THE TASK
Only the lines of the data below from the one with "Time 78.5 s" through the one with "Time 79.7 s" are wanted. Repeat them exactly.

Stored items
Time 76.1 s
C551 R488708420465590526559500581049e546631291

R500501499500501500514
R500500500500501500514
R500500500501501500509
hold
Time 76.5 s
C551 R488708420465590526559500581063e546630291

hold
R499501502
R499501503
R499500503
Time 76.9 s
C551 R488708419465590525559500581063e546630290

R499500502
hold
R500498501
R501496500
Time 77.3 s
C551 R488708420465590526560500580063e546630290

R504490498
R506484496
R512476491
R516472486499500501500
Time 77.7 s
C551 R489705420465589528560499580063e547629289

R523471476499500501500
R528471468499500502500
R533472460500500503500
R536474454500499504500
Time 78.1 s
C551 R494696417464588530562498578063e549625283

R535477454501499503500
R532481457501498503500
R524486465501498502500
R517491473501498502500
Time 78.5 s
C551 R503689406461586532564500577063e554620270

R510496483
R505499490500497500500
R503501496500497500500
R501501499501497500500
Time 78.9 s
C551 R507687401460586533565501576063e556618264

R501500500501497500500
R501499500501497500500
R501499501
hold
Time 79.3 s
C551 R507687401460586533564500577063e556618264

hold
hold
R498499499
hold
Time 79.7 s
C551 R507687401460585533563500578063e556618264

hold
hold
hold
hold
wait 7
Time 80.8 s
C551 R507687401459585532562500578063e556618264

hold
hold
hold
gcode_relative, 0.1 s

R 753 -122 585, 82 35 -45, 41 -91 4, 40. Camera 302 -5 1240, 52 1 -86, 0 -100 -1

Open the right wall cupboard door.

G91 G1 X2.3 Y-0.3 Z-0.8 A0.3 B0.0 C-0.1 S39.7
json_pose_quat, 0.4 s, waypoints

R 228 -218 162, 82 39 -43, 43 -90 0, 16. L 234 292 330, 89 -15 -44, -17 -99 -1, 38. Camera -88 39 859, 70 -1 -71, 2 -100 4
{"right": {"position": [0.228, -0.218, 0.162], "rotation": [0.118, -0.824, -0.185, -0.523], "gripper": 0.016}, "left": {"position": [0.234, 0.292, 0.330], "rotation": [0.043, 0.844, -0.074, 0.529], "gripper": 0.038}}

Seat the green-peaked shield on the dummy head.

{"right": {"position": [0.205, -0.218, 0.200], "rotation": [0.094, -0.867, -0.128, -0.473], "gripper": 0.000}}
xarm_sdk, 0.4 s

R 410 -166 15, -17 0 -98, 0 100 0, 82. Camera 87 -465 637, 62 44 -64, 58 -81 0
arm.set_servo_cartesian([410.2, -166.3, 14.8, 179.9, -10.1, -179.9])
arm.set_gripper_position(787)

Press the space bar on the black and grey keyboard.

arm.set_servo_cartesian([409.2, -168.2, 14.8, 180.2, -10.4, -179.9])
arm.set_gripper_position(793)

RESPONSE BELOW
Time 78.5 s
C551 R503689406461586532564500577063e554620270

R510496483
R505499490500497500500
R503501496500497500500
R501501499501497500500
Time 78.9 s
C551 R507687401460586533565501576063e556618264

R501500500501497500500
R501499500501497500500
R501499501
hold
Time 79.3 s
C551 R507687401460586533564500577063e556618264

hold
hold
R498499499
hold
Time 79.7 s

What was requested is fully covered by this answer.